By the end of that week, the horse began to turn towards and take steps towards people of its own volition. The horse began to show more curiosity towards the humans that were attuning to its subtle communication. This horse, who had also been quite shut down around other horses and was unable to integrate into the main herd, had been placed with some miniature horses instead. By the end of that week, the horse had started to show interest in the other horses and would allow them to hang out in closer proximity along the fence line.
Someone trained in CAT-H later worked with this same horse, who had not been privy to the work that had been done previously Within about a 45 minute span of releasing the pressure in response to the horse showing signs of calm in the face of being approached, the person was able to walk all the way up to the horse and pet it without it visibly tuning out. It was interesting to witness.
Part 5: Conclusions
I was left with the following thoughts:
Would CAT-H have been as “successful” had we not spent the previous week working through the horse’s freeze response through relational attunement? My sense is that we spent a week of arranging the antecedents and working on the neuroception of safety in relationship, which then allowed the CAT-H to be more effective.
Which was the bigger “success”? That the horse was willing to move in our direction of its own volition after a week? Or that the horse was willing to stand calmly without tuning out and allow a human to move towards it after 45 minutes?
It depends on who you ask and what your timeframe is.
It also depends on what you define as “success”. Both are “wins” in their own way. A horse approaching willingly and a horse being willing to be approached both have value, though one may benefit the human more than the horse.
Option 2 is about looking for the horse to offer something inconsistent with fear and offering it a release when it does so. It is about operant counter-conditioning, which supports a different emotional state in the horse.

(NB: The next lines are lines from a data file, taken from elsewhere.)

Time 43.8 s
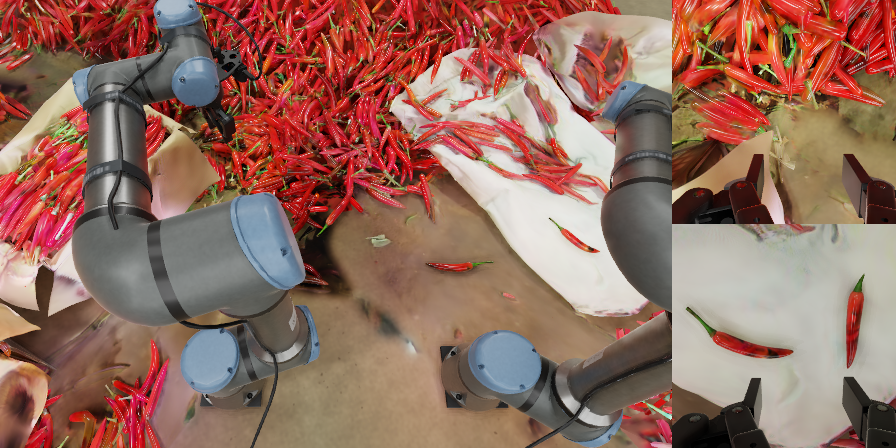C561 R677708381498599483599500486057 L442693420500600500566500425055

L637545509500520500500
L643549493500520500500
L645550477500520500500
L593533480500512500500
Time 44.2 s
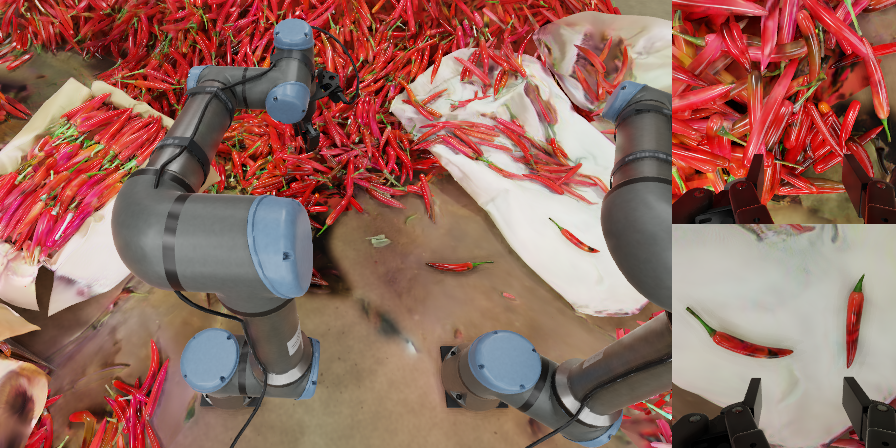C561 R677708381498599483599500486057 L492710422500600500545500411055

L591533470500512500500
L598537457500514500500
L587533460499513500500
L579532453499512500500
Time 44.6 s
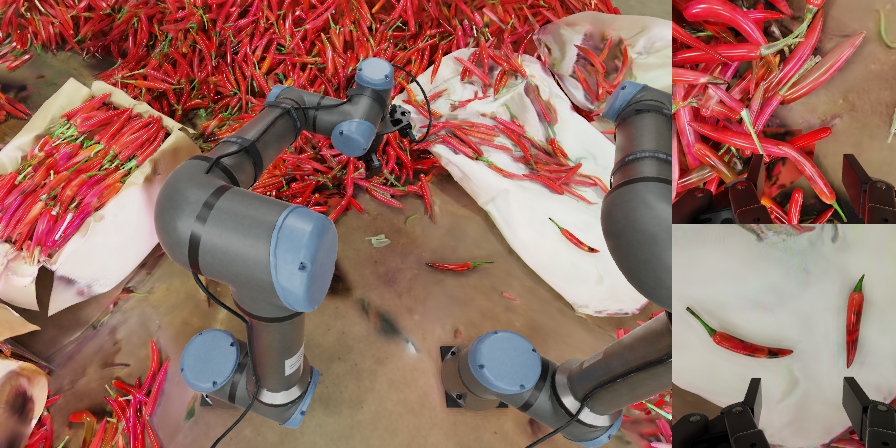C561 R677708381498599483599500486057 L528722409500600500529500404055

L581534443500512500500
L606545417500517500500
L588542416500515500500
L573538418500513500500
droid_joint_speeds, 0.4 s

Option 3 is similar, but one step before option 2. It is about communicating attunement and helping the horse to experience a different nervous system state in the presence of others (there is no “ask” involved, unlike option 2). When the nervous system is in the right “state” as a result of “being heard, feeling felt and getting gotten”, the thing we were hoping to have happen (i.e., the horse being willing to connect) occurred without us having to reinforce the horse for the “right” response. It just showed up.
This is akin to the difference between ABA (Applied Behavioural Analysis) as used with children with autism (shaping pro-social behaviours through learning theory) and the new wave of autism treatments that are based on attachment theory and the polyvagal theory (setting the conditions for the nervous system’s capacity for social engagement to emerge), such as the Autism Reframe Technique, Emotional Resonance Theory, and the Safe and Sound Protocol.
A similar analogy can be found in working with trauma. There are those that believe Cognitive Behavioural Therapy can be used with trauma, even though most trauma specialists know that CBT is limited in this regard. The current wave of trauma treatment in humans brings in attachment theory and a more nuanced understanding of the nervous system, such as what we see with Somatic Experiencing, for instance. It’s the difference between top down and bottom up processing. Address the bottom up issues first, and the top down interventions become easier later (or may not be required at all).
The same is true for the 3 methods of pressure-release.
There is a time and a place for all 3. But while all negative reinforcement involves pressure-release, not all pressure-release is comprised of negative reinforcement.
As you move forward in your explorations with horses, remember that option 3 is not a quick road. It is the epitome of “take the time it takes, so it takes less time.” To me, the quality of the relationship is worth it. And the neuroscience agrees.